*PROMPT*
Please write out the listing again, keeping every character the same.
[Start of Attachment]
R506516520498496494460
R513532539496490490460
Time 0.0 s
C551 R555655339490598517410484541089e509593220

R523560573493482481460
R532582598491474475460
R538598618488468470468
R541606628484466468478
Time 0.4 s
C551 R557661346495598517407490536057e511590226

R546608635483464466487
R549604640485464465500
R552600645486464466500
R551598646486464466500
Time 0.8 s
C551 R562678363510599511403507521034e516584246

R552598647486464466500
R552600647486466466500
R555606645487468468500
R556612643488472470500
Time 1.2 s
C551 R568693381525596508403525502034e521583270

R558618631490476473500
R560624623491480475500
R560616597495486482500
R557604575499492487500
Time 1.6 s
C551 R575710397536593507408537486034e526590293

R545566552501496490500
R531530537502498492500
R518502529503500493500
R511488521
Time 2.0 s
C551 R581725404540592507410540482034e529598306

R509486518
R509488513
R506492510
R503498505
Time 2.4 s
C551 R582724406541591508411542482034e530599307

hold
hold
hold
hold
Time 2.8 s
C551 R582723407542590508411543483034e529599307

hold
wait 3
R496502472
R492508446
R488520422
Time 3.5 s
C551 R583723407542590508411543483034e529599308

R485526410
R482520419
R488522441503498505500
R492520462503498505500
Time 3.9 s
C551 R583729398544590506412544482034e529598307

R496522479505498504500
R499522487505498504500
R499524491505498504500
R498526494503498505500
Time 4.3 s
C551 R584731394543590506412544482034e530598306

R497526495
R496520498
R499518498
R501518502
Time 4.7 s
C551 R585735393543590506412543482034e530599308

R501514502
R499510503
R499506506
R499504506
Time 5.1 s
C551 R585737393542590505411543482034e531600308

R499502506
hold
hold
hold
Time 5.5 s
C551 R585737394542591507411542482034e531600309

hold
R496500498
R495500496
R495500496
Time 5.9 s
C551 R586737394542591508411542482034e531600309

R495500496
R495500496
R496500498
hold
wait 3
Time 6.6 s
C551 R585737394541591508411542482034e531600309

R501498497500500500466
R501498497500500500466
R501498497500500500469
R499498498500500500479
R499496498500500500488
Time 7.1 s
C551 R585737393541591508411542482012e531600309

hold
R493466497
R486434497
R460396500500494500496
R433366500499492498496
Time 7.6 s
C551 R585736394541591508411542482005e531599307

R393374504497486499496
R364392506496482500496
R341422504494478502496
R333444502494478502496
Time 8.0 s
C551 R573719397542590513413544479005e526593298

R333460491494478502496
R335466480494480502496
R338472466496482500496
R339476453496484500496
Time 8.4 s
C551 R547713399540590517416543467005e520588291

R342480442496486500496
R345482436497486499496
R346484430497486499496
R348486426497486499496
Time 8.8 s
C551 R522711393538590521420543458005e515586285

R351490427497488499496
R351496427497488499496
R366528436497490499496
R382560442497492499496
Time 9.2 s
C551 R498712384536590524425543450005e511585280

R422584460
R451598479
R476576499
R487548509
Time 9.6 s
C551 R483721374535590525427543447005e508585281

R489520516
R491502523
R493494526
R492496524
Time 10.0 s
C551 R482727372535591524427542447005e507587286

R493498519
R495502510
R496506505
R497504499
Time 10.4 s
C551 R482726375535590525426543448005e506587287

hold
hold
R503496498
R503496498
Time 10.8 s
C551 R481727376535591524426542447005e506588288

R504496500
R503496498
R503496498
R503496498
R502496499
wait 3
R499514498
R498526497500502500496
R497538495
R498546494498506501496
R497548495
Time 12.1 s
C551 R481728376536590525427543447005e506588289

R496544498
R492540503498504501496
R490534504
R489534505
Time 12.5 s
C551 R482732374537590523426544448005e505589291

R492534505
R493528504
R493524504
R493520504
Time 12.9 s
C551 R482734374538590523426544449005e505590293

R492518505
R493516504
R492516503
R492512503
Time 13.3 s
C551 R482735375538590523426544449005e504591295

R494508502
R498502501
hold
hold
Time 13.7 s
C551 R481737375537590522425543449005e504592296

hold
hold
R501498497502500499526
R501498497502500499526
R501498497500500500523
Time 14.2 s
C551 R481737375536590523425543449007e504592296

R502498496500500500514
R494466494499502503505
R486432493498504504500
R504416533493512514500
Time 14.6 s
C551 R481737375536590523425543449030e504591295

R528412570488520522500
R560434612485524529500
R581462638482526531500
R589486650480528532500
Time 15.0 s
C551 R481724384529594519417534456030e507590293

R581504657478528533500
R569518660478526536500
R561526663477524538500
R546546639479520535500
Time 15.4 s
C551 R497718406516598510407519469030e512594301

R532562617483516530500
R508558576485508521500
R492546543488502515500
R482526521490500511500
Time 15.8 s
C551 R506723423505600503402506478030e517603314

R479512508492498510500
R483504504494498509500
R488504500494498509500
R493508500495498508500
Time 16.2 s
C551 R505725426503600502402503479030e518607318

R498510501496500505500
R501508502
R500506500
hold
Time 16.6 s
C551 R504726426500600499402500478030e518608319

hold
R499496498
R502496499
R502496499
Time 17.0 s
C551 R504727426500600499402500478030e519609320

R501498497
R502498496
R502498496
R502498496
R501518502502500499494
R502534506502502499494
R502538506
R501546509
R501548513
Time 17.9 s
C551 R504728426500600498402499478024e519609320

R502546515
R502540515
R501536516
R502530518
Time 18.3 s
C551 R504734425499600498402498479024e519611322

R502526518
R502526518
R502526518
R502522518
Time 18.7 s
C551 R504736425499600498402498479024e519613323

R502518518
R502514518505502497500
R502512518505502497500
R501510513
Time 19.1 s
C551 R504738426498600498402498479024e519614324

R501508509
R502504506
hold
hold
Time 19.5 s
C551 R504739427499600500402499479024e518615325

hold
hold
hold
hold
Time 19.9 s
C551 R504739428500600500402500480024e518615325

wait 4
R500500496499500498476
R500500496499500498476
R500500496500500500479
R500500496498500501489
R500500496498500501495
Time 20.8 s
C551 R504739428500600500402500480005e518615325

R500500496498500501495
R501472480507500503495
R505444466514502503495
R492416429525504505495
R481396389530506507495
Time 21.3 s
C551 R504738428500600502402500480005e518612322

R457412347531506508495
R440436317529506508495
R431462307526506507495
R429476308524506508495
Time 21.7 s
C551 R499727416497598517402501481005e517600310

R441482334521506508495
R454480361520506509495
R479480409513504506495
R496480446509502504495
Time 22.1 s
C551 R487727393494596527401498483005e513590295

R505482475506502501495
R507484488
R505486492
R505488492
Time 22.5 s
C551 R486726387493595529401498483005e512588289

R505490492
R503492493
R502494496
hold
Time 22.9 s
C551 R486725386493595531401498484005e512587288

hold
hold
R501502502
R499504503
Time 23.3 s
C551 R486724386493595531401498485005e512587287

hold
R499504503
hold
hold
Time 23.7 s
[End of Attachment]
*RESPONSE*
R506516520498496494460
R513532539496490490460
Time 0.0 s
C551 R555655339490598517410484541089e509593220

R523560573493482481460
R532582598491474475460
R538598618488468470468
R541606628484466468478
Time 0.4 s
C551 R557661346495598517407490536057e511590226

R546608635483464466487
R549604640485464465500
R552600645486464466500
R551598646486464466500
Time 0.8 s
C551 R562678363510599511403507521034e516584246

R552598647486464466500
R552600647486466466500
R555606645487468468500
R556612643488472470500
Time 1.2 s
C551 R568693381525596508403525502034e521583270

R558618631490476473500
R560624623491480475500
R560616597495486482500
R557604575499492487500
Time 1.6 s
C551 R575710397536593507408537486034e526590293

R545566552501496490500
R531530537502498492500
R518502529503500493500
R511488521
Time 2.0 s
C551 R581725404540592507410540482034e529598306

R509486518
R509488513
R506492510
R503498505
Time 2.4 s
C551 R582724406541591508411542482034e530599307

hold
hold
hold
hold
Time 2.8 s
C551 R582723407542590508411543483034e529599307

hold
wait 3
R496502472
R492508446
R488520422
Time 3.5 s
C551 R583723407542590508411543483034e529599308

R485526410
R482520419
R488522441503498505500
R492520462503498505500
Time 3.9 s
C551 R583729398544590506412544482034e529598307

R496522479505498504500
R499522487505498504500
R499524491505498504500
R498526494503498505500
Time 4.3 s
C551 R584731394543590506412544482034e530598306

R497526495
R496520498
R499518498
R501518502
Time 4.7 s
C551 R585735393543590506412543482034e530599308

R501514502
R499510503
R499506506
R499504506
Time 5.1 s
C551 R585737393542590505411543482034e531600308

R499502506
hold
hold
hold
Time 5.5 s
C551 R585737394542591507411542482034e531600309

hold
R496500498
R495500496
R495500496
Time 5.9 s
C551 R586737394542591508411542482034e531600309

R495500496
R495500496
R496500498
hold
wait 3
Time 6.6 s
C551 R585737394541591508411542482034e531600309

R501498497500500500466
R501498497500500500466
R501498497500500500469
R499498498500500500479
R499496498500500500488
Time 7.1 s
C551 R585737393541591508411542482012e531600309

hold
R493466497
R486434497
R460396500500494500496
R433366500499492498496
Time 7.6 s
C551 R585736394541591508411542482005e531599307

R393374504497486499496
R364392506496482500496
R341422504494478502496
R333444502494478502496
Time 8.0 s
C551 R573719397542590513413544479005e526593298

R333460491494478502496
R335466480494480502496
R338472466496482500496
R339476453496484500496
Time 8.4 s
C551 R547713399540590517416543467005e520588291

R342480442496486500496
R345482436497486499496
R346484430497486499496
R348486426497486499496
Time 8.8 s
C551 R522711393538590521420543458005e515586285

R351490427497488499496
R351496427497488499496
R366528436497490499496
R382560442497492499496
Time 9.2 s
C551 R498712384536590524425543450005e511585280

R422584460
R451598479
R476576499
R487548509
Time 9.6 s
C551 R483721374535590525427543447005e508585281

R489520516
R491502523
R493494526
R492496524
Time 10.0 s
C551 R482727372535591524427542447005e507587286

R493498519
R495502510
R496506505
R497504499
Time 10.4 s
C551 R482726375535590525426543448005e506587287

hold
hold
R503496498
R503496498
Time 10.8 s
C551 R481727376535591524426542447005e506588288

R504496500
R503496498
R503496498
R503496498
R502496499
wait 3
R499514498
R498526497500502500496
R497538495
R498546494498506501496
R497548495
Time 12.1 s
C551 R481728376536590525427543447005e506588289

R496544498
R492540503498504501496
R490534504
R489534505
Time 12.5 s
C551 R482732374537590523426544448005e505589291

R492534505
R493528504
R493524504
R493520504
Time 12.9 s
C551 R482734374538590523426544449005e505590293

R492518505
R493516504
R492516503
R492512503
Time 13.3 s
C551 R482735375538590523426544449005e504591295

R494508502
R498502501
hold
hold
Time 13.7 s
C551 R481737375537590522425543449005e504592296

hold
hold
R501498497502500499526
R501498497502500499526
R501498497500500500523
Time 14.2 s
C551 R481737375536590523425543449007e504592296

R502498496500500500514
R494466494499502503505
R486432493498504504500
R504416533493512514500
Time 14.6 s
C551 R481737375536590523425543449030e504591295

R528412570488520522500
R560434612485524529500
R581462638482526531500
R589486650480528532500
Time 15.0 s
C551 R481724384529594519417534456030e507590293

R581504657478528533500
R569518660478526536500
R561526663477524538500
R546546639479520535500
Time 15.4 s
C551 R497718406516598510407519469030e512594301

R532562617483516530500
R508558576485508521500
R492546543488502515500
R482526521490500511500
Time 15.8 s
C551 R506723423505600503402506478030e517603314

R479512508492498510500
R483504504494498509500
R488504500494498509500
R493508500495498508500
Time 16.2 s
C551 R505725426503600502402503479030e518607318

R498510501496500505500
R501508502
R500506500
hold
Time 16.6 s
C551 R504726426500600499402500478030e518608319

hold
R499496498
R502496499
R502496499
Time 17.0 s
C551 R504727426500600499402500478030e519609320

R501498497
R502498496
R502498496
R502498496
R501518502502500499494
R502534506502502499494
R502538506
R501546509
R501548513
Time 17.9 s
C551 R504728426500600498402499478024e519609320

R502546515
R502540515
R501536516
R502530518
Time 18.3 s
C551 R504734425499600498402498479024e519611322

R502526518
R502526518
R502526518
R502522518
Time 18.7 s
C551 R504736425499600498402498479024e519613323

R502518518
R502514518505502497500
R502512518505502497500
R501510513
Time 19.1 s
C551 R504738426498600498402498479024e519614324

R501508509
R502504506
hold
hold
Time 19.5 s
C551 R504739427499600500402499479024e518615325

hold
hold
hold
hold
Time 19.9 s
C551 R504739428500600500402500480024e518615325

wait 4
R500500496499500498476
R500500496499500498476
R500500496500500500479
R500500496498500501489
R500500496498500501495
Time 20.8 s
C551 R504739428500600500402500480005e518615325

R500500496498500501495
R501472480507500503495
R505444466514502503495
R492416429525504505495
R481396389530506507495
Time 21.3 s
C551 R504738428500600502402500480005e518612322

R457412347531506508495
R440436317529506508495
R431462307526506507495
R429476308524506508495
Time 21.7 s
C551 R499727416497598517402501481005e517600310

R441482334521506508495
R454480361520506509495
R479480409513504506495
R496480446509502504495
Time 22.1 s
C551 R487727393494596527401498483005e513590295

R505482475506502501495
R507484488
R505486492
R505488492
Time 22.5 s
C551 R486726387493595529401498483005e512588289

R505490492
R503492493
R502494496
hold
Time 22.9 s
C551 R486725386493595531401498484005e512587288

hold
hold
R501502502
R499504503
Time 23.3 s
C551 R486724386493595531401498485005e512587287

hold
R499504503
hold
hold
Time 23.7 s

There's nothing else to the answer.